3rd whaling voyage (1818–1821): Captain P. Stavers (or Sturges) sailed from London on 8 September 1818, bound for the Galapagos Islands. On 18 April 1820, Zephyr was at Valparaiso. She returned to Gravesend on 8 February 1821.

4th whaling voyage (1821–1823): Captain P. Stavers sailed from London on 15 May 1821. He left in company with and . On 30 May, Zephyr was at Madeira. She was later reported at Tahiti, the Northwest Coast, and Timor. She returned to London on 3 October 1823, with 1200 barrels of sperm oil.
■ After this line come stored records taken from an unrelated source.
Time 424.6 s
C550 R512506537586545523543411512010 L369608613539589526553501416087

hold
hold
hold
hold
Between her third and fourth whaling voyages Zephyr, changed hands several times and traded with South America. She may have been damaged in 1825.
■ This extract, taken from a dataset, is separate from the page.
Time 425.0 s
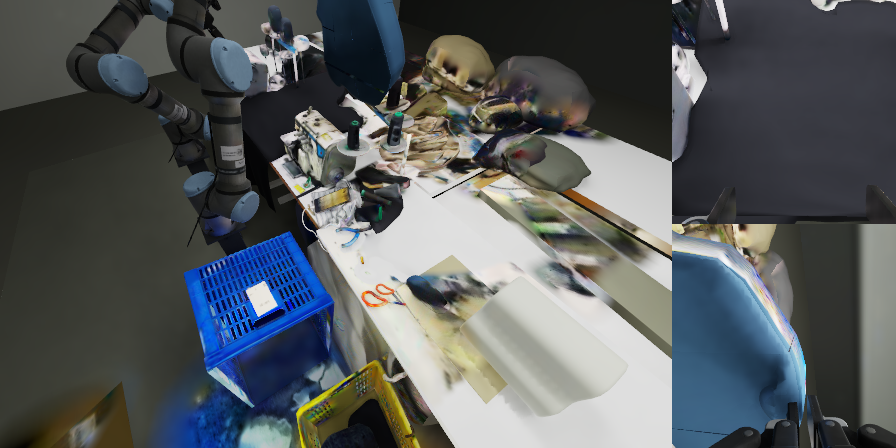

| Year | Master | Owner | Trade | Source & notes |
|---|---|---|---|---|
| 1826 | P.Stavers J.Wilson | Osborn & Co. | London–South America | LR; repair 1825 |
| 1826 | Wilson Kell | Buson & Co. T.Ward | London–South America | Register of Shipping; thorough repair 1825 |

5th whaling voyage (1826–1829): Captain Kell sailed from London on 17 August 1826, bound for the Sandwich Islands. At Honolulu in May 1828, the crew became mutinous, refusing to take whales. Zephyr returned to London on 16 August 1829.

6th whaling voyage (1826–1829): Captain Billinghurst (or Balinest, or Billinghouse), sailed from London on 22 October 1829, bound for Timor and the Japans. On 26 March 1830, Zephyr was at Coepang. In October she was at Guam. On 14 June 1831, she was on the Japan grounds. At some point Zephyr was in company with Ranger, also a whaler, at Hunter's Island in the Solomon Archipelago. Dr. John Lyell, of Ranger, kept a journal in which he recorded that the local inhabitants attempted to capture Zephyr whilst most of her crew were onshore. In the attack, the captain, cooper, carpenter, and two boatsteerers were attacked and wounded, but not killed. The crew managed to release two large dogs from below and succeeded in forcing the natives off the vessel, killing some. The crew then pursued their attackers to shore and killed around thirty of them and a woman. Zephyr returned to England on 8 August 1832.

7th whaling voyage (1833–1837): Captain Thommpson sailed from England on 1 November 1833, bound for the Seychelles and Timor. At various points she was near Aldebra, at Mahe, and Sutranha, and at Timor. She stopped at the Cape of Good Hope on her way home. She arrived back in England on 13 April 1837.

8th whaling voyage (1837–loss): Captain Abbott sailed from England on 3 July 1837, bound for Timor. In mid-September 1838, Zephyr put into Amboyna with her crew in a state of mutiny. Captain Abbott had been killed a month before, and the crew refused to obey the Chief Officer. The Chief Officer left Zephyr and sailed on a Dutch vessel to Batavia. Zephyr followed. On 14 January 1839, Zephyr, Richardson, master, arrived at Sydney. At some point thereafter, she was at Hummock Island. On 1 April 1840, Zephyr, Kitchen, master, was wrecked off Borneo.

Loss: Her crew abandoned Zephyr on 3 April, and set fire to her. They reached Macassa Island from where a ship took them to Batavia.